0

I have data stored as key value pairs in a leveldb database. The values are the laser vector embedding of sentences and keys are intents of those sentences. When a new sentence is inputted, I compare the vector embedding of that sentence against the values in the leveldb database in order to identify the intent. Here, I have used a nested for loop and this takes more than 5 seconds to execute. Can someone suggest a way to optimize this loop/ code segment?

expose.py

import plyvel
from flask import Flask
from flask_restful import Api
from laserembeddings import Laser
from getters.getIntents import *
from getters.getEntities import *

app = Flask(__name__)
api = Api(app)

si_data_vec = plyvel.DB('levelDB/si_data_vec', create_if_missing=False)

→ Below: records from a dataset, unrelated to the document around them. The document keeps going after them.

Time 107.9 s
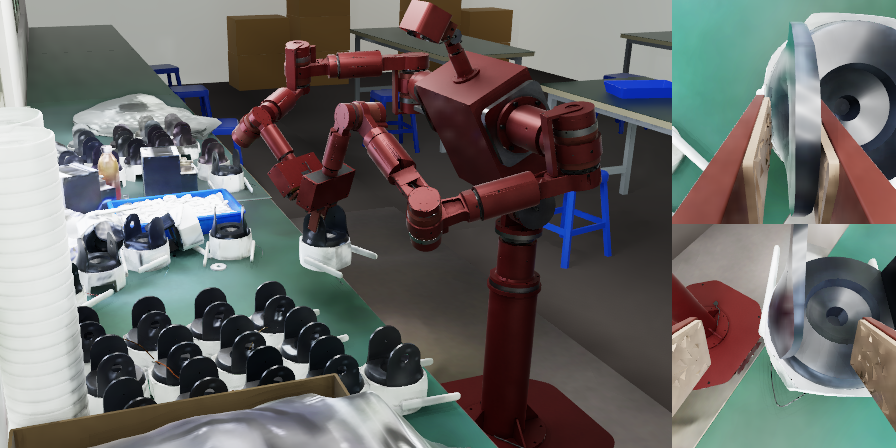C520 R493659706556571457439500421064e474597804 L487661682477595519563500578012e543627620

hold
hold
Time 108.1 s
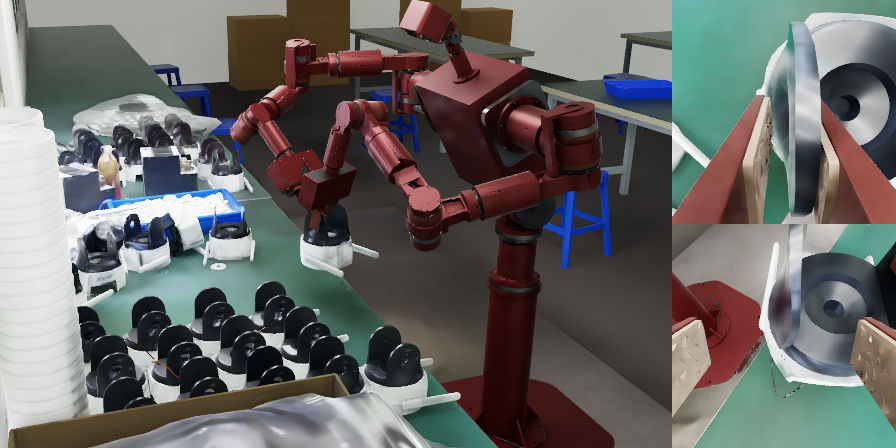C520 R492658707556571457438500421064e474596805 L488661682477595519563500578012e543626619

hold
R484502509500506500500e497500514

path_to_bpe_codes = 'data/laser_models/93langs.fcodes'
path_to_bpe_vocab = 'data/laser_models/93langs.fvocab'
path_to_encoder = 'data/laser_models/bilstm.93langs.2018-12-26.pt'

laser = Laser(path_to_bpe_codes, path_to_bpe_vocab, path_to_encoder)

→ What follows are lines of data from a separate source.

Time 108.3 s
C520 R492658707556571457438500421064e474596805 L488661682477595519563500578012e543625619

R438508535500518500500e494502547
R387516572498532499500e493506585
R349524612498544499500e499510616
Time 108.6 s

@app.route('/lang/si/<keylist>', methods=['GET'])
def get_si(keylist):

    intent = get_intents(keylist, si_data_vec, laser)

    return intent


# Initialize and start the web application
if __name__ == "__main__":
    app.run()

getIntents.py

This contains the loop to be optimized

import io
from itertools import combinations
import numpy as np


def get_intents(key_list, si_data_vec, laser):

    avg = laser.embed_sentences([key_list], lang='si')[0]

    minimum_dist = 1
    intent = ''

    ### LOOP TO BE OPTIMIZED
    for key, value in si_data_vec:
        bio = io.BytesIO(value)
        vec = np.load(bio)

        for pair in combinations([avg, vec], 2):
            dist = distance(list(pair[0]), list(pair[1]))
            if dist < minimum_dist:
                minimum_dist = dist
                intent = key.decode()
    return intent


def distance(list1, list2):
    """Distance between two vectors."""
    squares = [(p-q) ** 2 for p, q in zip(list1, list2)]
    return sum(squares) ** .5

Updated getIntents.py as per the comment

import io
import numpy as np


def get_intents(key_list, si_data_vec, laser):

    avg = laser.embed_sentences([key_list], lang='si')[0]

    minimum_dist = 1
    intent = ''
    for key, value in si_data_vec:
        bio = io.BytesIO(value)
        vec = np.load(bio)

        dist = distance(avg, vec)

        if dist < minimum_dist:
            minimum_dist = dist
            intent = key.decode()

    return intent


def distance(list1, list2):
    """Distance between two vectors."""
    squares = [(p-q) ** 2 for p, q in zip(list1, list2)]
    return sum(squares) ** .5
Kabilesh
  • 1,000
  • 6
  • 22
  • 47
  • 1
    If I am not mistaken, `combinations([avg, vec], 2)` will return exactly one value - `(avg, vec)`. So what this inner loop is for? – Błotosmętek Feb 20 '20 at 09:44
  • Yes. That was unnecessary. Thank you for pointing out. Got rid of that inner loop. See the update. Still, calculating the distance between input vector and 1000+ other vectors take time. Is there any suggestion to optimize this? – Kabilesh Feb 20 '20 at 10:52
  • I'd say your best bet is to look into special data structures optimized for storage/retrieval of spatial info. – Mad Physicist Feb 20 '20 at 11:57

1 Answers1

1

The only thing I can think of is using numpy for distance calculation (as you already import numpy anyway); I am not sure if this will give you much speedup though.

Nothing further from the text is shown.